Thank You, Octopus by Darren Farrell
In Thank You, Octopus, Farrell's eight-armed cephalopod is a well-intentioned parental type (the New York Times review brilliantly referred to Octopus as an "eight-tentacled au pair") making his home on a cozy tug boat in New York Harbor with his young friend. Farrell's illustrations are filled with little details and foreshadowing that add to consecutive readings and his characters are the perfect combination of cartoonish and childish. The color palette Farrell employs is perfectly nautical and pleasantly muted with bursts of bright yellows and reds.
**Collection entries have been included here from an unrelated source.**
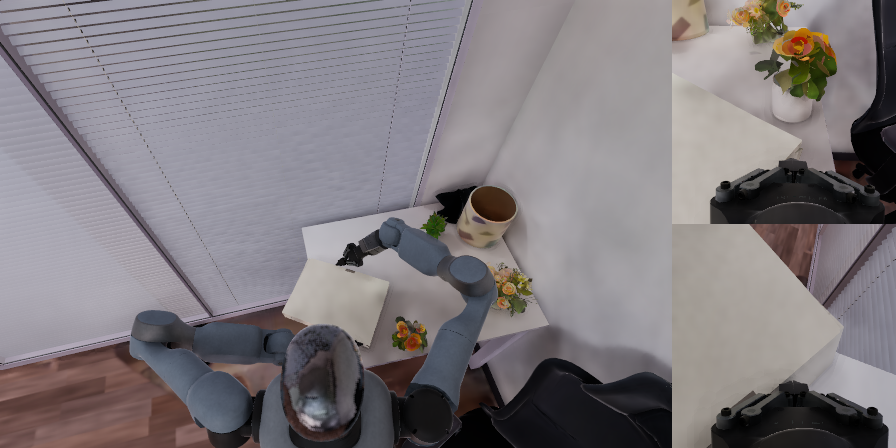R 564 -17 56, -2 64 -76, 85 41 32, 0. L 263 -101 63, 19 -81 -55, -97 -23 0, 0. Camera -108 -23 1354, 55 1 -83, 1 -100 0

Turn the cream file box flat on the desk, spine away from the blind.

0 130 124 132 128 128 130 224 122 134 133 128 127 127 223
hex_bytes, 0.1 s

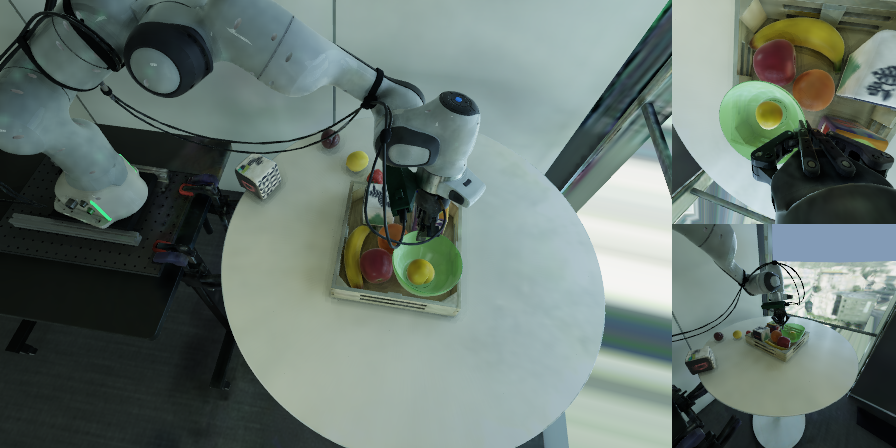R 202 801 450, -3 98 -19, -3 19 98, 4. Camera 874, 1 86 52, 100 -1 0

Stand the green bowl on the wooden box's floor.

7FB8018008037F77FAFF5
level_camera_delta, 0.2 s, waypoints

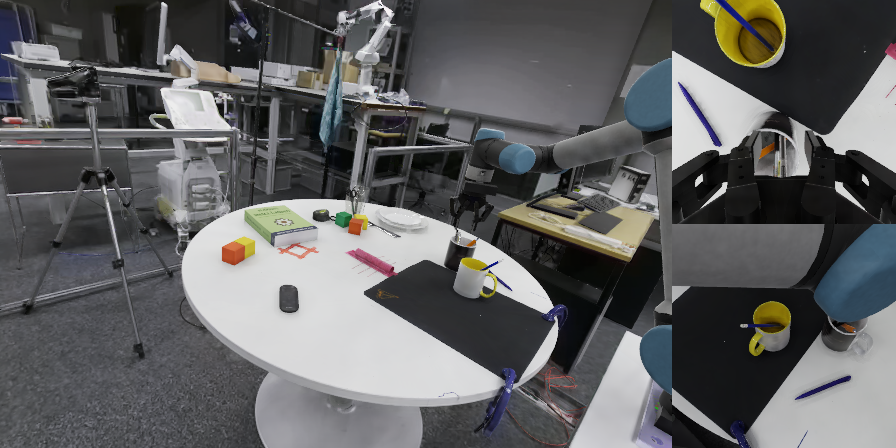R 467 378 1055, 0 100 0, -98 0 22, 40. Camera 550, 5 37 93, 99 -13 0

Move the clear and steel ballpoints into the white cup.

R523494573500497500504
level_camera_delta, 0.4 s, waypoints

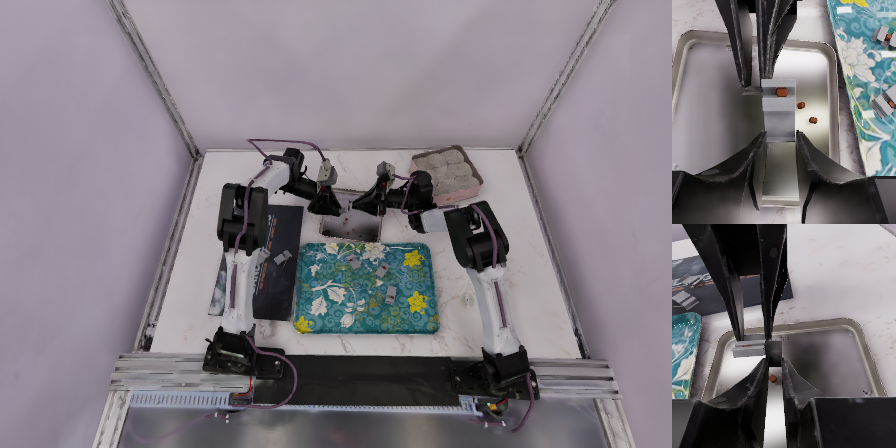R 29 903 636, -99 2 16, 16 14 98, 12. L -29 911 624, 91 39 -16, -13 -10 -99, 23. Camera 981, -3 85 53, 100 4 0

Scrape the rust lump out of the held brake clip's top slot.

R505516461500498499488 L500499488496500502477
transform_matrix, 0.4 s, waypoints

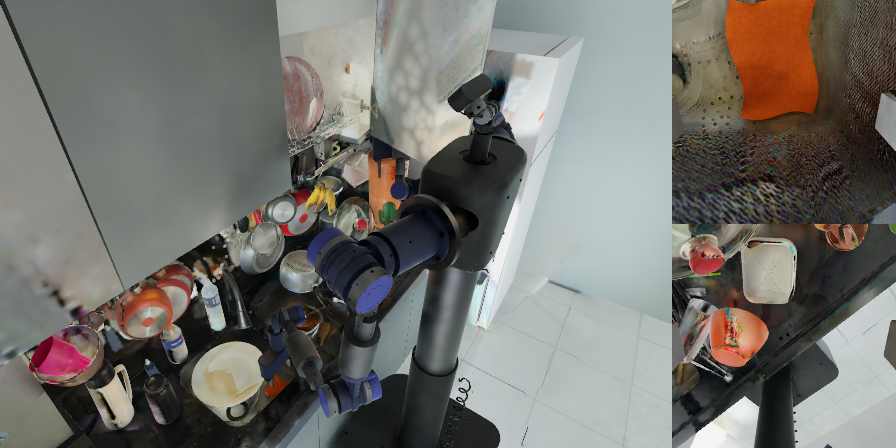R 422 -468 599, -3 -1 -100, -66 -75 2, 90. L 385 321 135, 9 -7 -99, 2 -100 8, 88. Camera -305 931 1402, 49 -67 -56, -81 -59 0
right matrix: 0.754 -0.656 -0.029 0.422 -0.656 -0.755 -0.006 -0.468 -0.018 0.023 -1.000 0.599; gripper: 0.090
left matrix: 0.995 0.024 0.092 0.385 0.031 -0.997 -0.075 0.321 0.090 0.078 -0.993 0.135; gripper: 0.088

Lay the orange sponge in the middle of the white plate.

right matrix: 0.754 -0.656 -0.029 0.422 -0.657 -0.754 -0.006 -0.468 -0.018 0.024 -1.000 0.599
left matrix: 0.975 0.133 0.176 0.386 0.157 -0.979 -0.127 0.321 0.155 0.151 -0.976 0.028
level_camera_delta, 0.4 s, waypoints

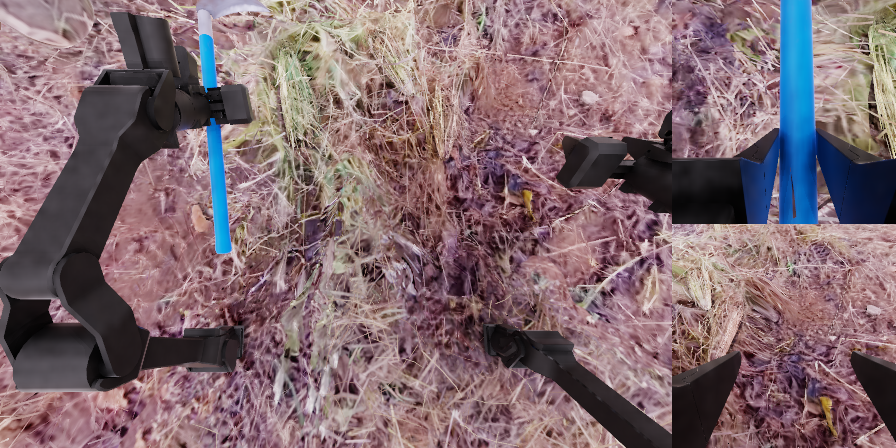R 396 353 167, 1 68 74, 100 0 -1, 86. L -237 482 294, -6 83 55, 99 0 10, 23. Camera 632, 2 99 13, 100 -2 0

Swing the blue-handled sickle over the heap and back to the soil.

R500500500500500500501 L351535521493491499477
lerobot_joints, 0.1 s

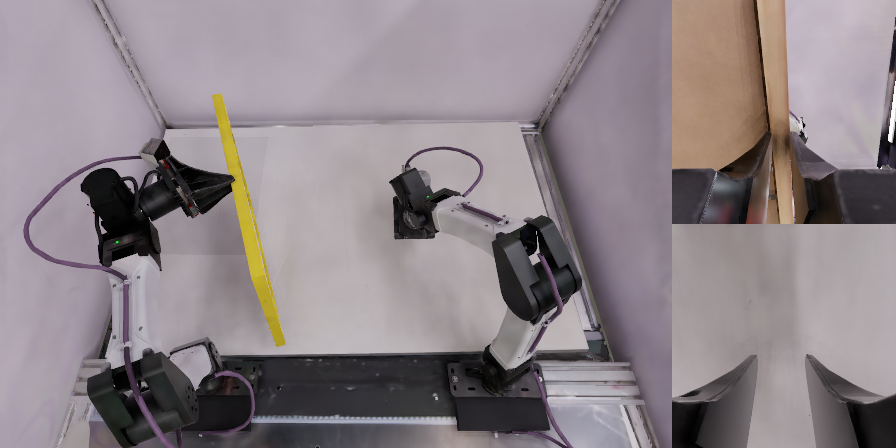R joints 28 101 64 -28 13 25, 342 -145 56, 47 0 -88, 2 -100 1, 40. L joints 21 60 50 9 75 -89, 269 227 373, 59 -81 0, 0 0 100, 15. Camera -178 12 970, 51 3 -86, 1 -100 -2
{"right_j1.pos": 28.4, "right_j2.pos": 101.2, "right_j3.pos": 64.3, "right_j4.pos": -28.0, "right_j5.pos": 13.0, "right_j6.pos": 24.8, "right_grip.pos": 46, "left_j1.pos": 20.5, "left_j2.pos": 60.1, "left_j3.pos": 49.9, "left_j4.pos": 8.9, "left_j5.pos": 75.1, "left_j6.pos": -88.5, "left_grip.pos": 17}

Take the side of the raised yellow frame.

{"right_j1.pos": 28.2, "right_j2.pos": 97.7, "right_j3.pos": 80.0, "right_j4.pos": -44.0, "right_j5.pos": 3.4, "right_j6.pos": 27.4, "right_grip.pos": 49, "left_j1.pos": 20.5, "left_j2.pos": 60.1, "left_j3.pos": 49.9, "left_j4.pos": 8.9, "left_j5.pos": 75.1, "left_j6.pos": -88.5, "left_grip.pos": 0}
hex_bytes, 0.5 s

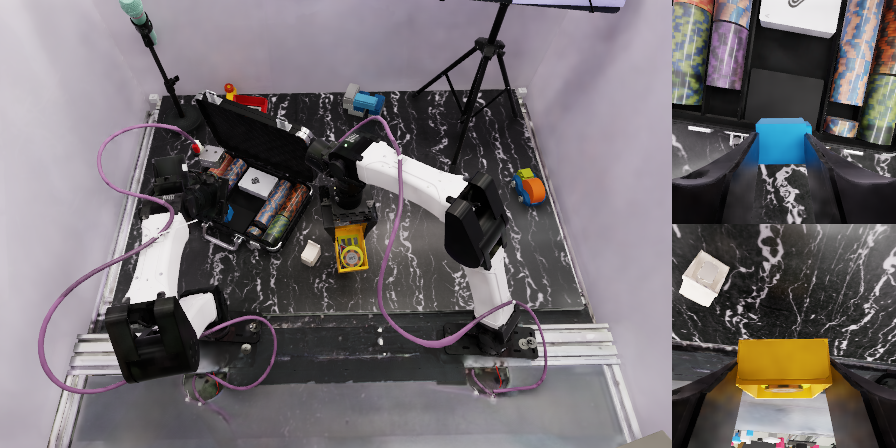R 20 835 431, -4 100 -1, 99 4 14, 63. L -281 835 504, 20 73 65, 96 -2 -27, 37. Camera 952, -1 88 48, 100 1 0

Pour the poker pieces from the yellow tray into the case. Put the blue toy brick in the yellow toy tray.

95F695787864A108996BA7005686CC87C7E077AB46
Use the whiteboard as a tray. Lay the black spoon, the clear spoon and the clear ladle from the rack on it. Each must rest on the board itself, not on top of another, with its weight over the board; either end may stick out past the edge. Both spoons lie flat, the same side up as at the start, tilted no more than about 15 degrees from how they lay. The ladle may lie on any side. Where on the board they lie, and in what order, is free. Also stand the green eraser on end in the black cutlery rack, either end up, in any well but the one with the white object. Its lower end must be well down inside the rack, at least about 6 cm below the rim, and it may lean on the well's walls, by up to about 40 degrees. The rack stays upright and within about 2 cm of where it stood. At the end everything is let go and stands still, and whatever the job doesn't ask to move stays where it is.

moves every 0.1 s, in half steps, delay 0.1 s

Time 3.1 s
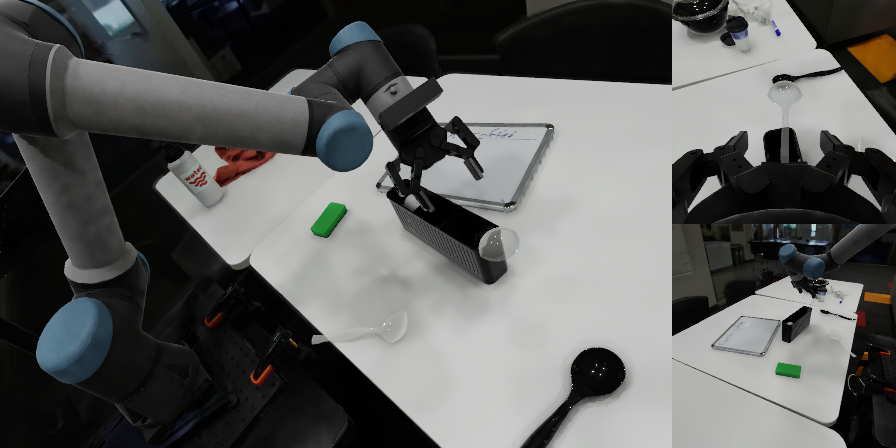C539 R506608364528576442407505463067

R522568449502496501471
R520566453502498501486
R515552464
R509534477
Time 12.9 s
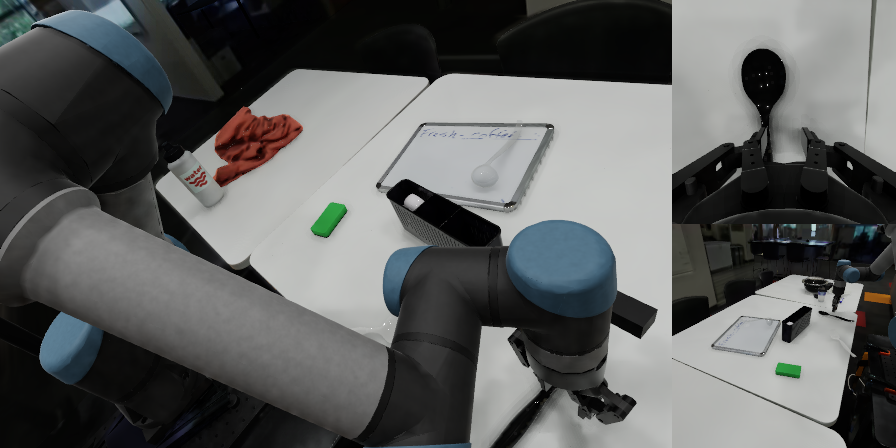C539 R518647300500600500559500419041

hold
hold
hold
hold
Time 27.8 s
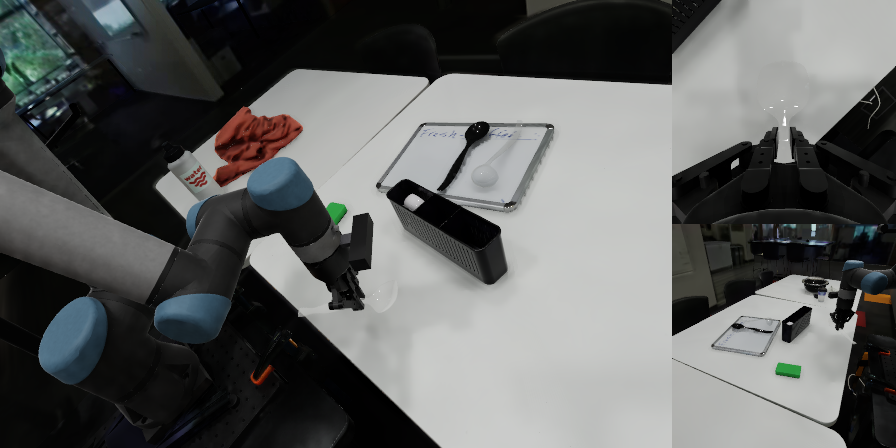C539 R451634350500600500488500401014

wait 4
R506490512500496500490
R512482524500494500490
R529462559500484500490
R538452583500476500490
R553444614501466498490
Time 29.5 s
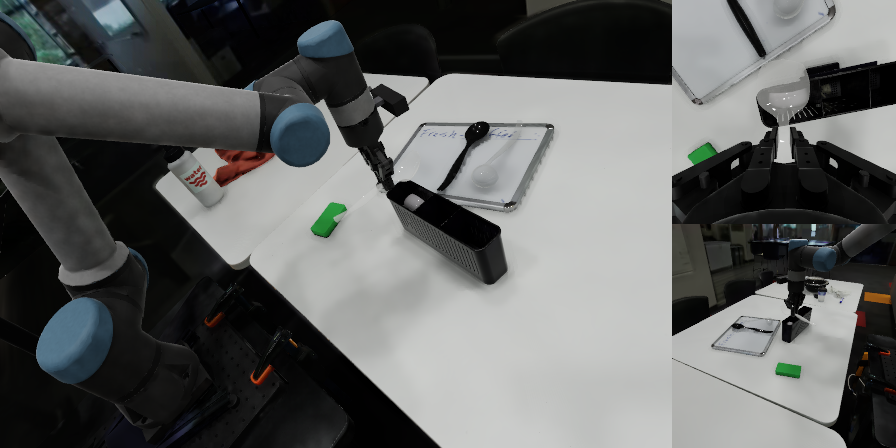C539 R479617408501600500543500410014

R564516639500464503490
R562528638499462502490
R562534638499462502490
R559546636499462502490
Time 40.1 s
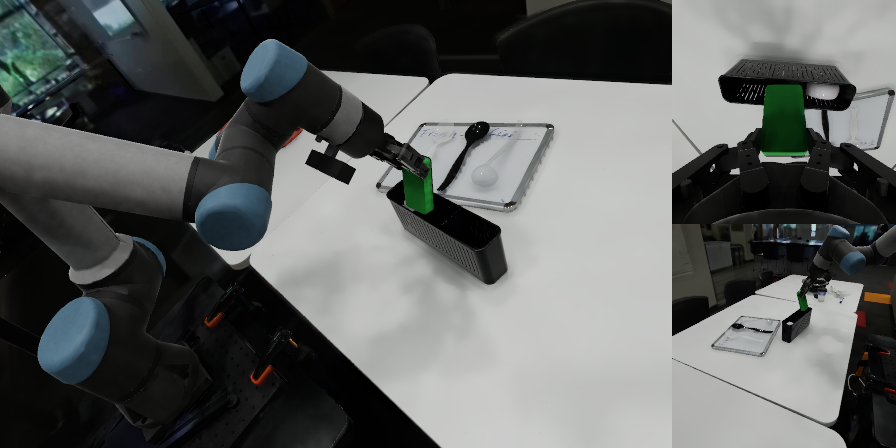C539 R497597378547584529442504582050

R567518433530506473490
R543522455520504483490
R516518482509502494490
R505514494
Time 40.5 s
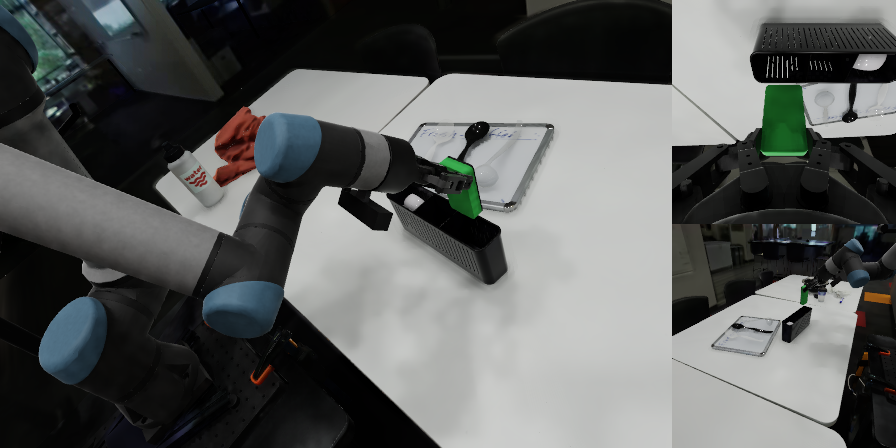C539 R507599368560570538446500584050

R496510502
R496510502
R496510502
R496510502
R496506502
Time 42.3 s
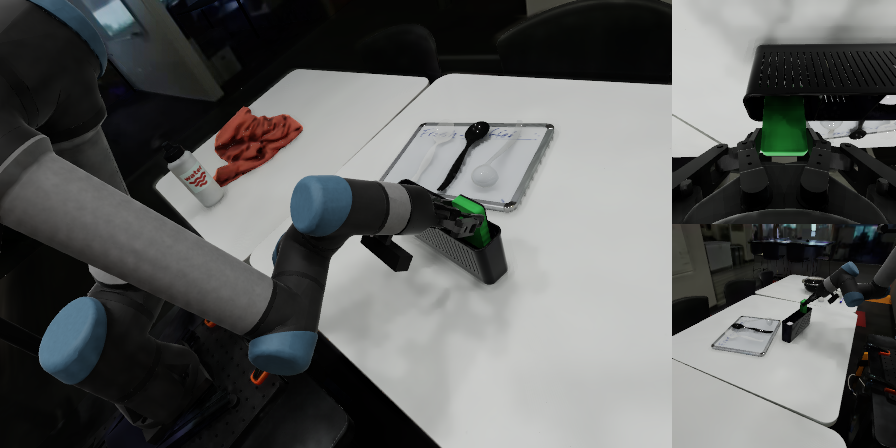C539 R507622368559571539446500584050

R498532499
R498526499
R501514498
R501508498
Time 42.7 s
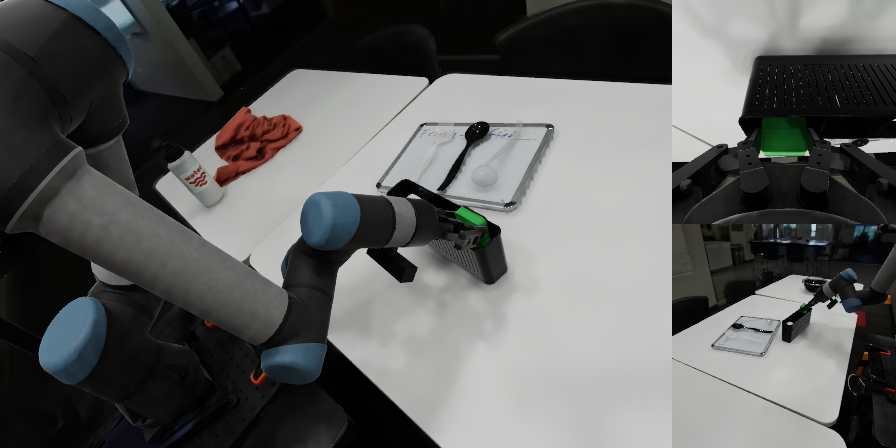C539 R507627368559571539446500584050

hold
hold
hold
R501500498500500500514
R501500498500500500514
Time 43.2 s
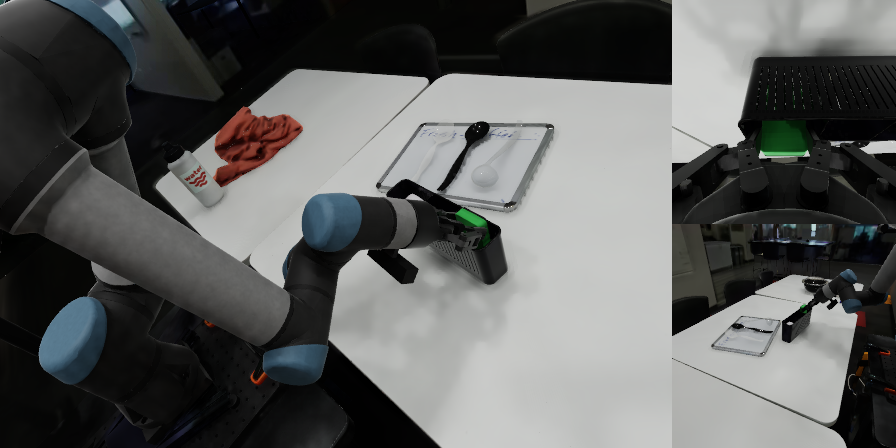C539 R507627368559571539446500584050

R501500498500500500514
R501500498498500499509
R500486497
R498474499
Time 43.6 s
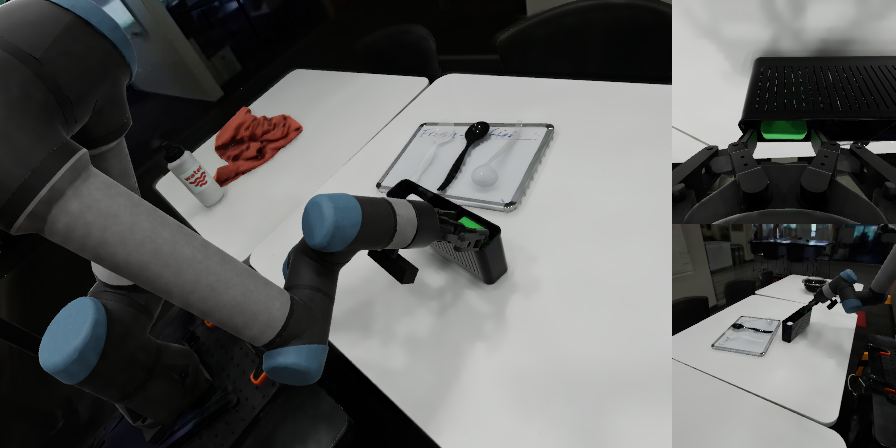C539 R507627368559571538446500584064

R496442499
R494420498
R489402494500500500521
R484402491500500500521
Octopus knows just what needs to be done, but doesn't always know how to do it. I don't want to give away every unexpected, Amelia-Bedelia-type-misinterpretation made by the well meaning Octopus because the surprise of the page turn is priceless, even after you've read Thank You, Octopus a handful of times. But . . .
. . . it's very hard not to share a couple of my favorites here. A cry of "Bedtime ahoy" from Octopus kicks of the nighttime ritual with a bath - in a tub filled with egg salad. Brushing teeth, being rocked to bed, clearing the monsters out from under the bed (and relocating them to the closet...) are also up for misunderstandings and laughs in Thank You, Octopus. The boy politely, but firmly declines each time until he just can't take it anymore and has a bit of an understandable tantrum.
But nothing comes between these two pals, as the very clever back of the dust jacket shows us!